【体験型観光が日本を変える332】労働モチベーション教育を 藤澤安良


 年末になり国会では少子化対策や物価高対策の減税や給付金などの議論は進まず、パーティー券にまつわるノルマ、キックバック、裏金、収支報告不掲載などの言葉が飛び交う。その総額は数千万円とも数億円とも言われている。年末に物価高で家計費を切り詰める庶民からすれば浮世離れしている。

 過疎や高齢化が進む地方では、観光の受け入れをする施設はもちろん、何をするにしても人手不足が深刻になっている。黒字決算しても人手不足で運営できない組織も少なくないと聞く。

 地域や日本にとって必要な産業なら、同族経営にこだわらずM&Aなどで継承されるべきであろう。

 過日、地域振興や宿泊施設経営でアドバイス先の仲間と久しぶりに会食することになったが、宿泊地からお店に行くにもタクシーが18時で営業を終わるという。

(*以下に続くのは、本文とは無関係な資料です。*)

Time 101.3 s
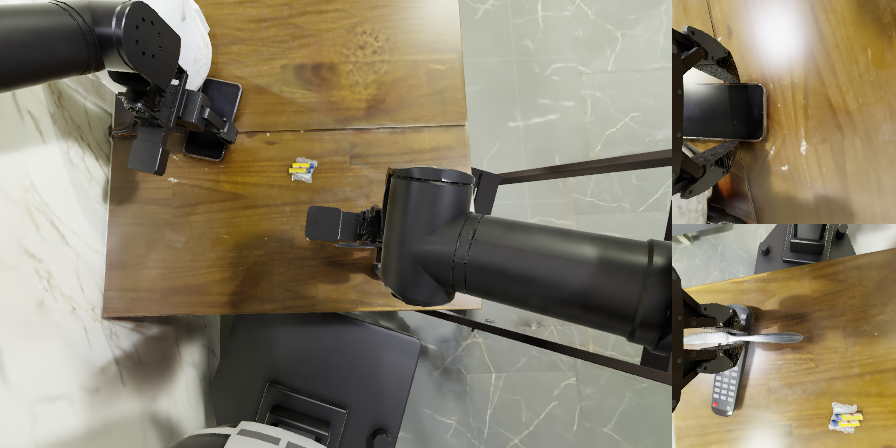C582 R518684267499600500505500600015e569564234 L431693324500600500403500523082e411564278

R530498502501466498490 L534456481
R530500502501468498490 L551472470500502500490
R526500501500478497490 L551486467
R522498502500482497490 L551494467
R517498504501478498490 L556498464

 運転代行もなく、結局メンバーの奥さんに送迎をお願いすることになった。当の居酒屋は夜の足がないならもう経営が成り立たないと嘆いている。これもまた、人口減少の影響でもある。

 日本でもようやく有償ライドシェアが議論し始められた。都市部ではともかく、物理的にタクシーが営業しない状況なら、2種免許や事故対応などの課題はあるが、地方から導入を急ぐべきである。

 人の問題は尽きない。仮に人は確保できても、金銭欲もなければ労働欲もなく、働きたくない人が多い。さぼったり、手抜きしたり、楽をして賃金をたくさん欲しい人がなんと多いことか。それは、誰しも思うことだが現実はそう容易ではない。

 また、日本大学アメフットや宝塚歌劇団など、役員や管理職など、そこそこの地位ある人の記者会見では、潔さがみじんもなく、ごまかそう、逃げ切ろう、私は悪くない、責任もリスクも負わない人がなんと多いことか。給料をたくさんもらっているただのおじさんである。それでは部下はやってられないという人が多いはずである。

 都内の飲み屋では、会社や上司批判がうごめき、忘年会の格好の酒のつまみとなっている。部下も上司も真っ当に働かないなら、地方も日本もどうなるのか心配は募る一方である。

 日本中、人材不足は否めない。地方の温泉施設の露天風呂のみが冬季閉鎖するという。加温にかかる燃料代の高騰により採算が取れないという理由は理解できないわけではないが、それを経営者ではなく従業員からの提案というから驚く。従業員の清掃、施設管理の業務が減少する。

 つまりは、労働の負荷が軽減される。従業員に給料は減額してもいいですか、と言うと黙り込んでしまうだけ。その間の売り上げをどう伸ばすのか考え行動しなければならない。

 働かない選択だけでは組織は維持できない。冬眠したい動物のようになっている。食料不足の今年は熊は冬眠できずに動き回っている。観光産業にとってスキー場以外は人が動きにくい季節を迎える。春からの準備はもちろん、労働モチベーション教育が未来を開く鍵になる。